Terry shoveled the last forkful into his mouth. “Beg pardon?” he asked blandly.

“I’ll put you on report!” growled the sergeant.

“My dear fellow, you can’t,” smiled Terry. “I didn’t take them myself and so you have no charge to prefer. And if you did I’d pound all the beans out of you once I got you away from the mess tent!”

“That amounts to threatening an officer while on duty, Mr. Mackson!” charged the sergeant.

“That’s not a threat, that’s a promise,” grinned the redhead. The sergeant muttered savagely but subsided.

“Much obliged,” Terry whispered to Vench. “Some day I’ll help you out.”

“But not in the matter of beans,” smiled Vench. “They just don’t happen to be my weakness!”

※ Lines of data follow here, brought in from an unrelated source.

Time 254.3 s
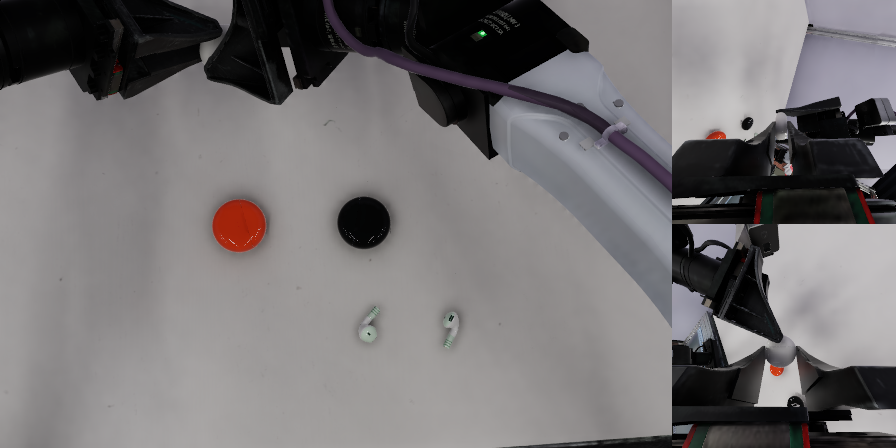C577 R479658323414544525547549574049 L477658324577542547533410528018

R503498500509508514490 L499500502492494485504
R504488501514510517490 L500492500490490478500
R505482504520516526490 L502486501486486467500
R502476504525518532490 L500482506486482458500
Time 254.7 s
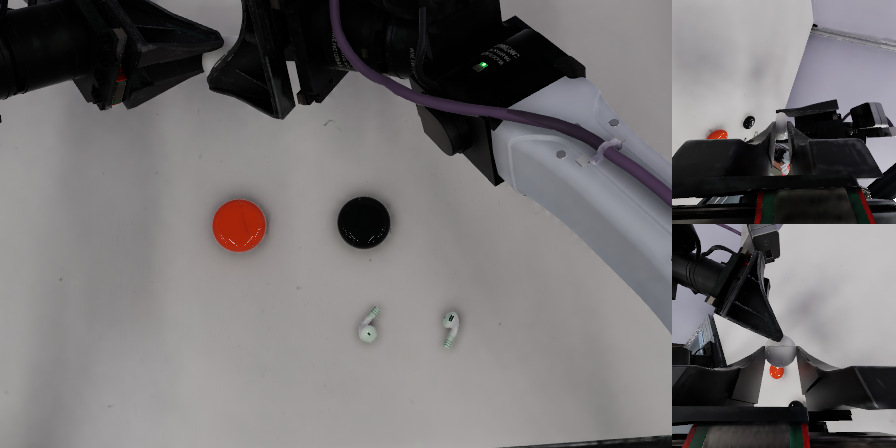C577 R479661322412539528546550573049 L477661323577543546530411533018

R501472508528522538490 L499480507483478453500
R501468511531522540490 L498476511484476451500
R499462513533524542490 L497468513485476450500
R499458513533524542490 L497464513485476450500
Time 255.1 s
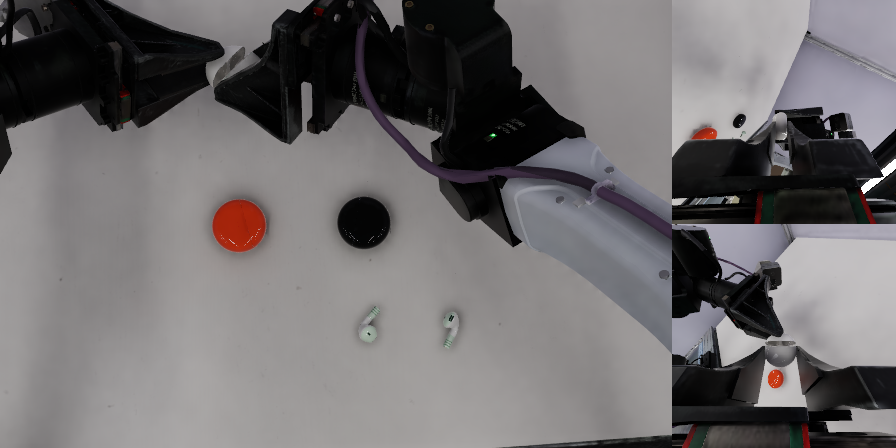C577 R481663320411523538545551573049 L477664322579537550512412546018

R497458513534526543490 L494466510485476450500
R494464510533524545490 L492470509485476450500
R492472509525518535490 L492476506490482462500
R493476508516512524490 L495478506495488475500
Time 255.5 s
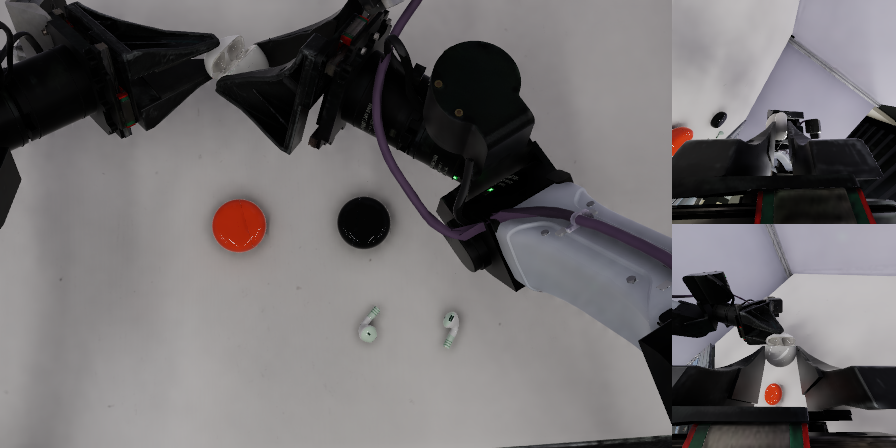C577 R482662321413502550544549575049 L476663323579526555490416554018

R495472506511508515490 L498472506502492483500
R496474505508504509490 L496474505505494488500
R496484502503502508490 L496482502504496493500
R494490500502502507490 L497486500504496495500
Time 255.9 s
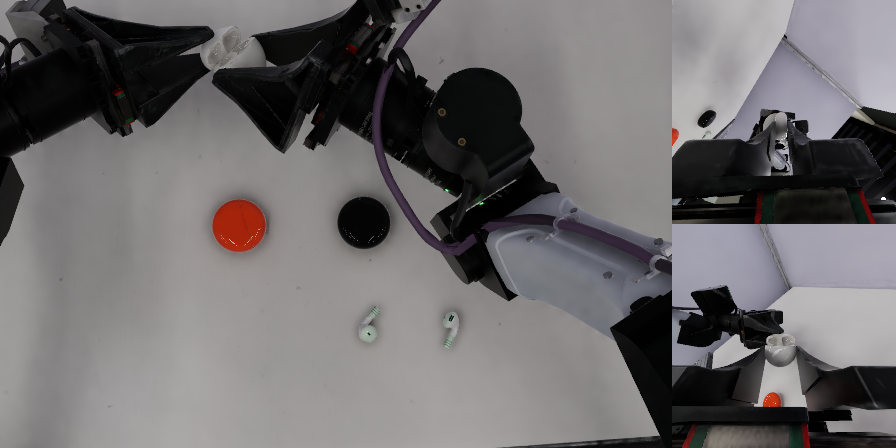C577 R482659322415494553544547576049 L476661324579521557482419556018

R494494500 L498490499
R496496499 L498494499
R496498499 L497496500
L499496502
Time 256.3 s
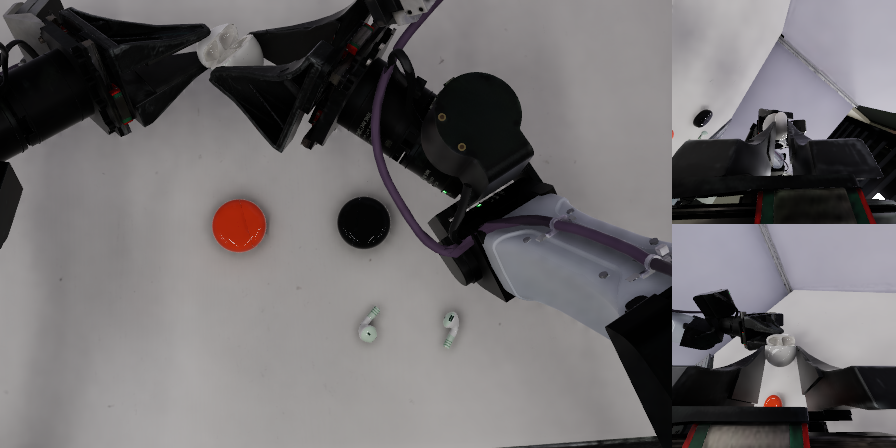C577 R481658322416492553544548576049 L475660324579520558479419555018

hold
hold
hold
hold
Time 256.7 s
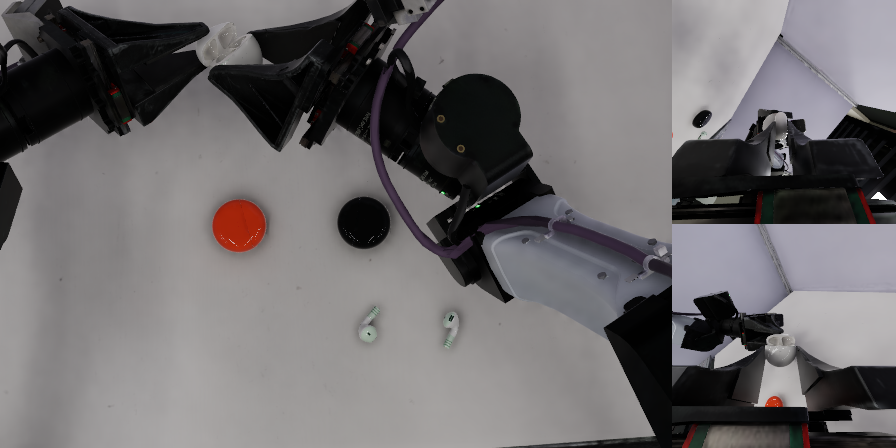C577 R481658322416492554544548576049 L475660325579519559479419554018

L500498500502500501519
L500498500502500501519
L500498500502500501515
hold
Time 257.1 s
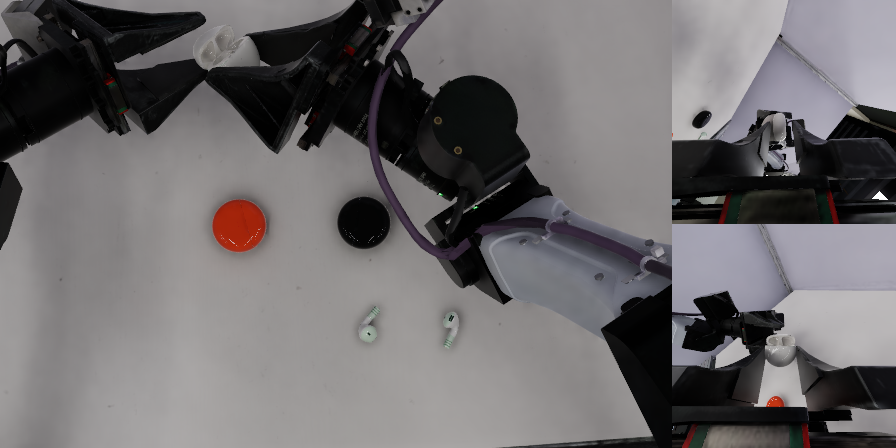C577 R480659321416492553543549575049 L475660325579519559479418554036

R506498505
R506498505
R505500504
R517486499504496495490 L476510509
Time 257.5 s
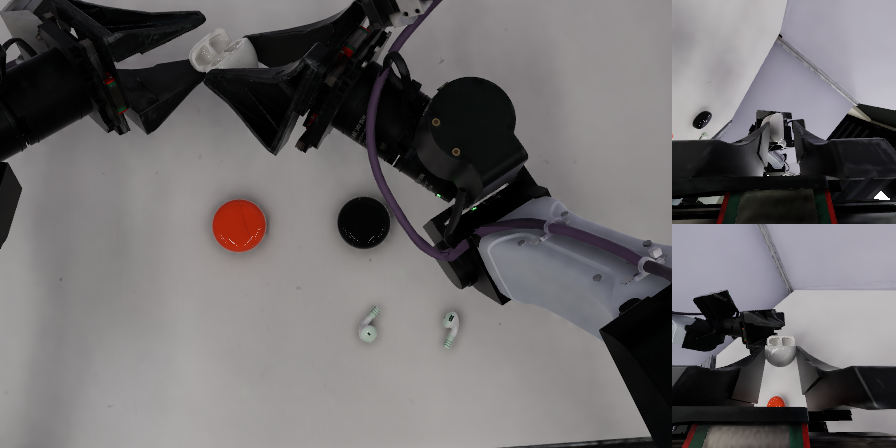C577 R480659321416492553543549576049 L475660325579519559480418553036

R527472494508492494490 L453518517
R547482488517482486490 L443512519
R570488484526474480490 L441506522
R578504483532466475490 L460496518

One of the steady visitors to the camp was the little Carson boy. He was the son of the farmer from whom the camp supplies were purchased, and the cadets had taken a great liking to him. He was a friendly, likable boy and obviously deeply interested in the activities of the young soldiers. He watched all of their maneuvers with fascinated interest and the cadets welcomed him in their tents.

“That youngster has the makings of a good cadet in him,” Don said. “Too bad he isn’t one of us. How would you like to be a cadet, Jimmie?”

The boy flushed with pleasure and looked around the tent. “I’d like it more than anything else in the world,” he told them. “I’ll tell you a secret. Want to hear it?”